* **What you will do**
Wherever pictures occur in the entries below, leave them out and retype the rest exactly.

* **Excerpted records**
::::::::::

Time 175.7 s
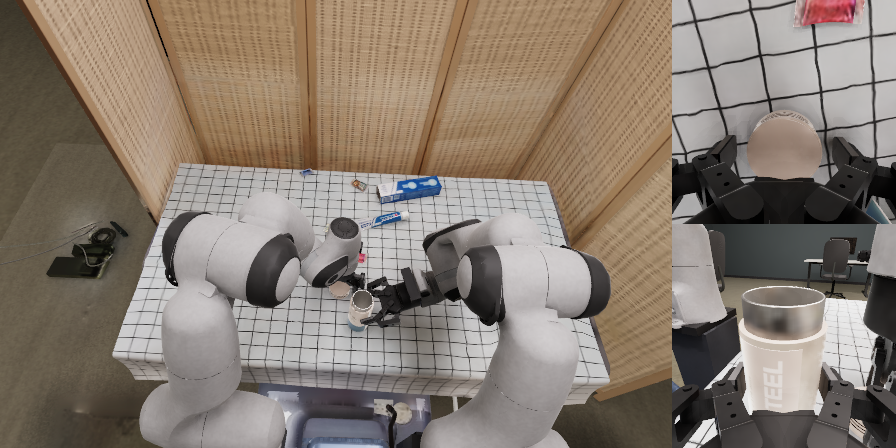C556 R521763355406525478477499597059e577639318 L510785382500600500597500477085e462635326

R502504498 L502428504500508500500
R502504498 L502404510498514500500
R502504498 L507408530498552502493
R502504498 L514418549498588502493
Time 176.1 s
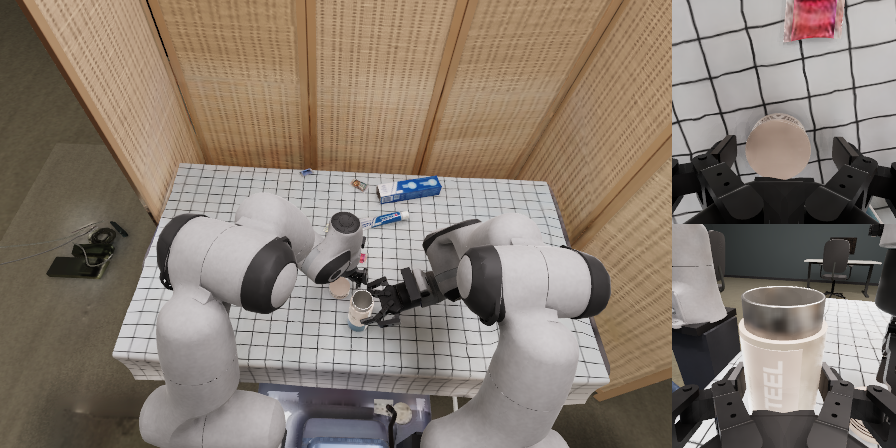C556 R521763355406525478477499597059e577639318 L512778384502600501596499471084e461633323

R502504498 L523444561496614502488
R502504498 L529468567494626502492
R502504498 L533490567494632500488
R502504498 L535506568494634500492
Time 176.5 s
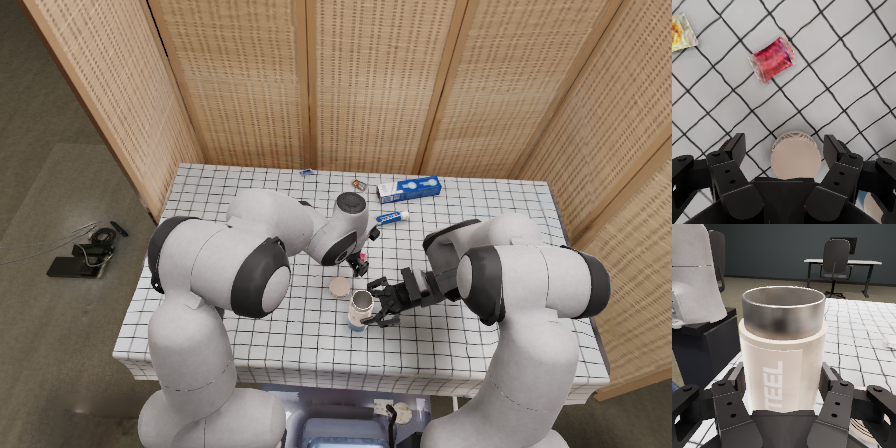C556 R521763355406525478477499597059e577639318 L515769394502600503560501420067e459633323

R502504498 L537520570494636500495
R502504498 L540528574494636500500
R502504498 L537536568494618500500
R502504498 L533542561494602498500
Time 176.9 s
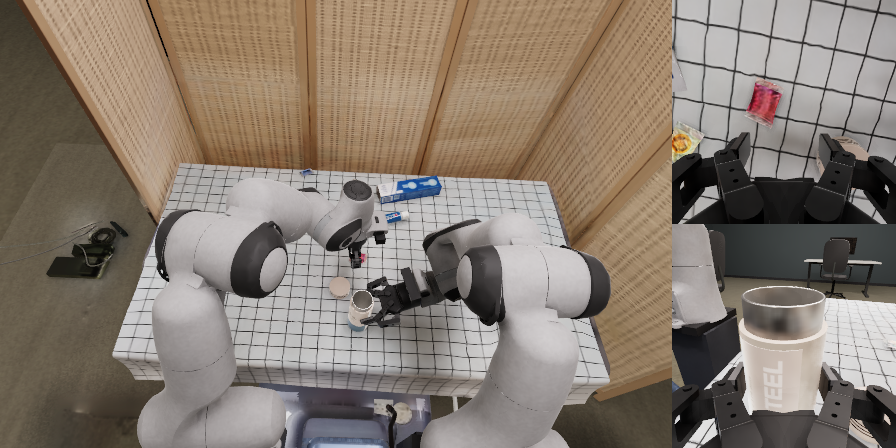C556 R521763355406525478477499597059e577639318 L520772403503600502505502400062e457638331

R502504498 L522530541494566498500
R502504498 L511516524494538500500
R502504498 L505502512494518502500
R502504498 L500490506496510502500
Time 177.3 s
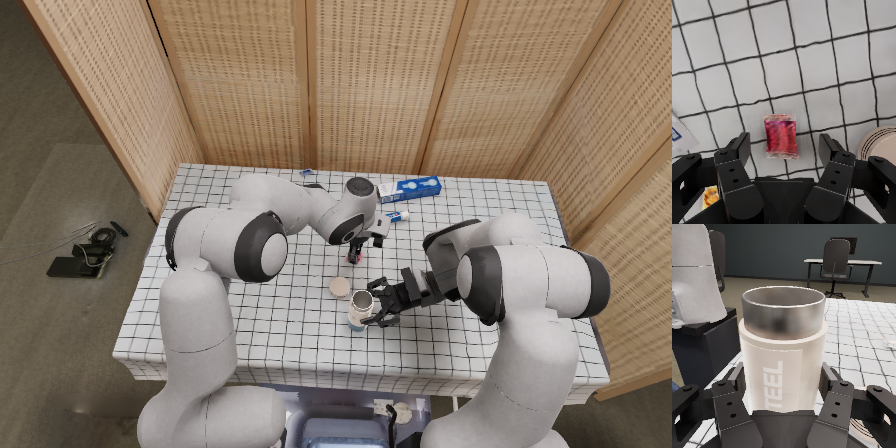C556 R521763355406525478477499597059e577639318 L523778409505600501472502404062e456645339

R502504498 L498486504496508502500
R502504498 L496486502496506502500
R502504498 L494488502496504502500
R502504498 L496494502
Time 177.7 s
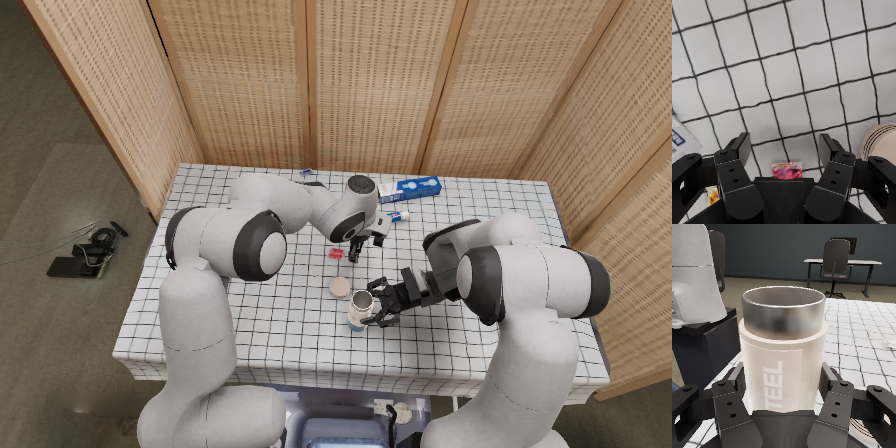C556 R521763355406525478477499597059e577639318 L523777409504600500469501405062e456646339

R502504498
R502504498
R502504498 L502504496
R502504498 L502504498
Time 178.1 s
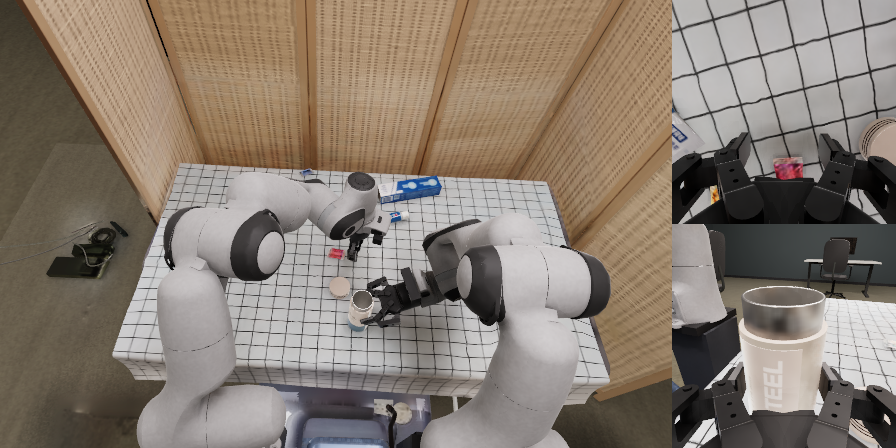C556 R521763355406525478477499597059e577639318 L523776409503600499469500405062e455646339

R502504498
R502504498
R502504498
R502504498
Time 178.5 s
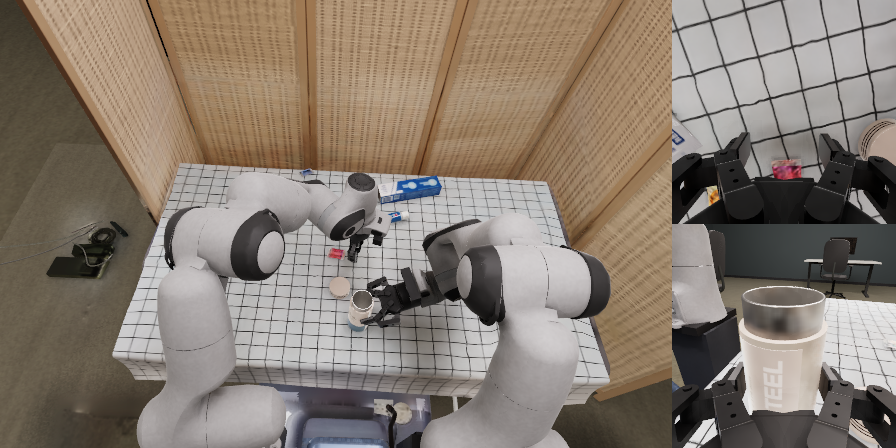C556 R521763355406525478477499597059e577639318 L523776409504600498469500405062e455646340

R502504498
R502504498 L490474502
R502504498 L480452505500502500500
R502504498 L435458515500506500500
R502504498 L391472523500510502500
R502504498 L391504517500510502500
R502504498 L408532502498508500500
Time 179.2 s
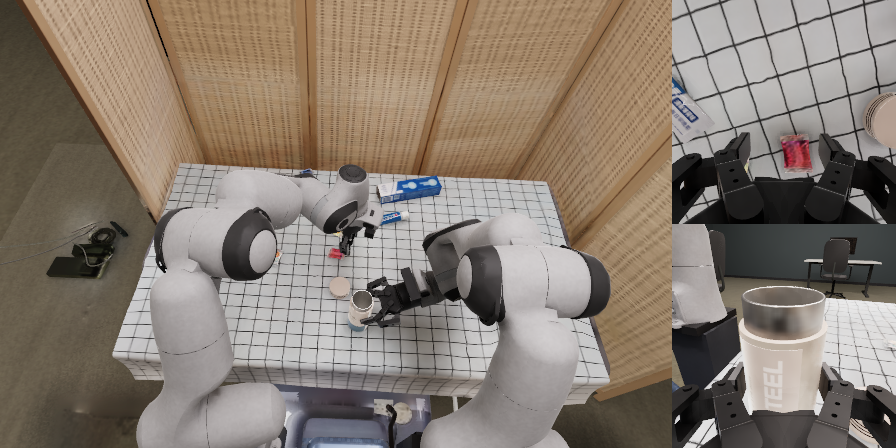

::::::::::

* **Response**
Time 175.7 s
C556 R521763355406525478477499597059e577639318 L510785382500600500597500477085e462635326

R502504498 L502428504500508500500
R502504498 L502404510498514500500
R502504498 L507408530498552502493
R502504498 L514418549498588502493
Time 176.1 s
C556 R521763355406525478477499597059e577639318 L512778384502600501596499471084e461633323

R502504498 L523444561496614502488
R502504498 L529468567494626502492
R502504498 L533490567494632500488
R502504498 L535506568494634500492
Time 176.5 s
C556 R521763355406525478477499597059e577639318 L515769394502600503560501420067e459633323

R502504498 L537520570494636500495
R502504498 L540528574494636500500
R502504498 L537536568494618500500
R502504498 L533542561494602498500
Time 176.9 s
C556 R521763355406525478477499597059e577639318 L520772403503600502505502400062e457638331

R502504498 L522530541494566498500
R502504498 L511516524494538500500
R502504498 L505502512494518502500
R502504498 L500490506496510502500
Time 177.3 s
C556 R521763355406525478477499597059e577639318 L523778409505600501472502404062e456645339

R502504498 L498486504496508502500
R502504498 L496486502496506502500
R502504498 L494488502496504502500
R502504498 L496494502
Time 177.7 s
C556 R521763355406525478477499597059e577639318 L523777409504600500469501405062e456646339

R502504498
R502504498
R502504498 L502504496
R502504498 L502504498
Time 178.1 s
C556 R521763355406525478477499597059e577639318 L523776409503600499469500405062e455646339

R502504498
R502504498
R502504498
R502504498
Time 178.5 s
C556 R521763355406525478477499597059e577639318 L523776409504600498469500405062e455646340

R502504498
R502504498 L490474502
R502504498 L480452505500502500500
R502504498 L435458515500506500500
R502504498 L391472523500510502500
R502504498 L391504517500510502500
R502504498 L408532502498508500500
Time 179.2 s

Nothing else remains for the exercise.